“What is a Flood Risk Assessment, and do we really need it?” Darina Jurovskaja is a senior engineer at Ground & Water. She says there have been occasions when she has been asked this question. So to help fill any knowledge gaps and to erase any doubts surrounding flood risk, she sums up the answer in this week’s blog post.
As you might remember, the summer of 2007 was not the sunniest on record! According to the Met Office, 414.1mm of rain fell across England and Wales in May, June and July, which was more than at any time since it began compiling rainfall figures in 1766.
Extreme rainfall in late June and late July caused flash flooding where it fell and then the water accumulated in rivers to extend the impact to the floodplain. As a result, over 55,000 homes and businesses were flooded. Some locations – notably on the River Severn between Tewkesbury and Gloucester, the Thames upstream of Oxford and much of South Yorkshire suffered record breaking flood levels. Many schools were closed, homes were flooded and abandoned, roads and railways were closed and drinking water supplies lost for over a week.
According to the Environment Agency, the total economic cost of the summer 2007 floods was estimated at around £3.2 billion. About £2.56 billion of insurance claims were made for damages to residential and commercial properties, rising to £2.92 billion when motor vehicle damage, temporary accommodation and business disruption was included.
It was estimated that each affected home needed about £20,000 – £30,000 worth of repairs. I hope that this insight into the aftermath of 2007 floods, shows how crucial a Flood Risk Assessment could be to your redevelopment.
There are a few possible cases when you are required to provide a Flood Risk Assessment. These include developments:
- In flood zone 2 or 3 including minor development and change of use
- More than 1 hectare (ha) in flood zone 1
- Less than 1 ha in flood zone 1, including a change of use in development type to a more vulnerable class (for example from commercial to residential), where they could be affected by sources of flooding other than rivers and the sea (for example surface water drains, reservoirs)
- In an area within flood zone 1 which has critical drainage problems as notified by the Environment Agency.
A quick search at https://flood-map-for-planning.service.gov.uk/ will help you to identify which flood zone your redevelopment site is located in. If you are uncertain about your requirements (e.g. critical drainage area records), you can contact your local planning authority to seek advice.
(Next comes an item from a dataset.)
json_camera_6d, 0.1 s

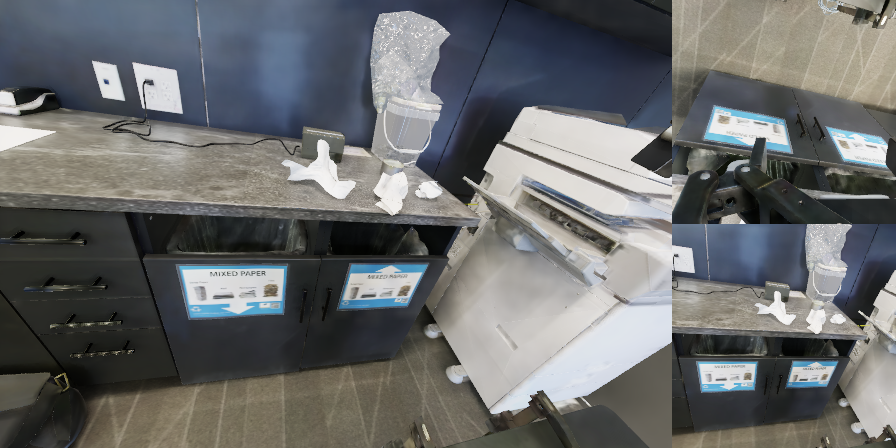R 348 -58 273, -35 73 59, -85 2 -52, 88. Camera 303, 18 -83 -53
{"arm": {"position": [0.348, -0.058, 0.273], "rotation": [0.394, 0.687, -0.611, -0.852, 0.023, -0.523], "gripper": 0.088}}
You don’t need to do a Flood Risk Assessment for a development that’s less than 1ha in flood zone 1; unless it could be affected by sources of flooding other than rivers and the sea, for example surface water drains.
Once you are sure of a requirement for a Flood Risk Assessment, the best way forward is to contact a qualified Geotechnical/Geoenvironmental Engineering Consultancy who will manage and carry out the assessment process, relieving you of the stress and worry. At Ground & Water, we have a team of qualified and experienced Geoenvironmental engineers, who will be able to help you. Flood Risk Assessments are one of our specialist Geoenvironmental services.
An in-depth flood risk assessment should identify:
- If your proposed development is affected by current and future flooding events
- Risk of flooding from groundwater, surface water, reservoirs and fluvial flooding
- Requirement for Sequential and Exception Tests
- Analysis of council-specific Strategic Flood Risk Assessment and Surface Water Management Plan, if applicable
- Flood resilience measures to ensure the development will be safe for its lifetime for its end-users.
In addition to the above, to meet the requirements the Flood Risk Assessment might also need to include, a Tidal Breach Analysis as part of the product four package, obtained from the Environment Agency. The product four is a Detailed Flood Risk Assessment Map, which includes flood zones, defences and storage areas, areas benefiting from defences, statutory main river designations, historic flood event outlines and more detailed information from our computer river models. However, it may not always be available for every site. The most common areas requiring a Tidal Breach Analysis in the south-east, are the ones in the vicinity of the River Thames. The analysis provides data that considers any changes in water levels due to climate changes and in an event of breaching flood defences.
After identifying any possible risk associated with flooding from different sources, a Flood Risk Assessment should provide recommendations on how to avoid or protect buildings from flood damage. Considerations may include but not limited to:
- Raised electrical sockets on basement and ground floor levels
- Engineering bricks (Classes A and B) due to the good water penetration, during ability and retention of pre-flood dimensions
- Concrete blocks used in foundations to be sealed with an impermeable material or encased in concrete to prevent water movement
- Suitable floor finishes include ceramic or concrete-based floor tiles, stone and sand/cement screeds
- The basement to be of waterproof construction to avoid seepage during flooding conditions
- No sleeping accommodation within a lower ground floor or basement is to be considered.
The majority of new developments are also encouraged to use Sustainable Urban Drainage Systems (SUDS) to manage surface water drainage. SUDS are drainage systems that are considered to be environmentally beneficial, causing minimal or no long-term detrimental damage, which may include: soakaways, swales, ponds, wetlands and basins, green roofs and filter drains with storage.
As long as all of the above is considered, your upcoming redevelopment should be suitably protected from any future flooding events.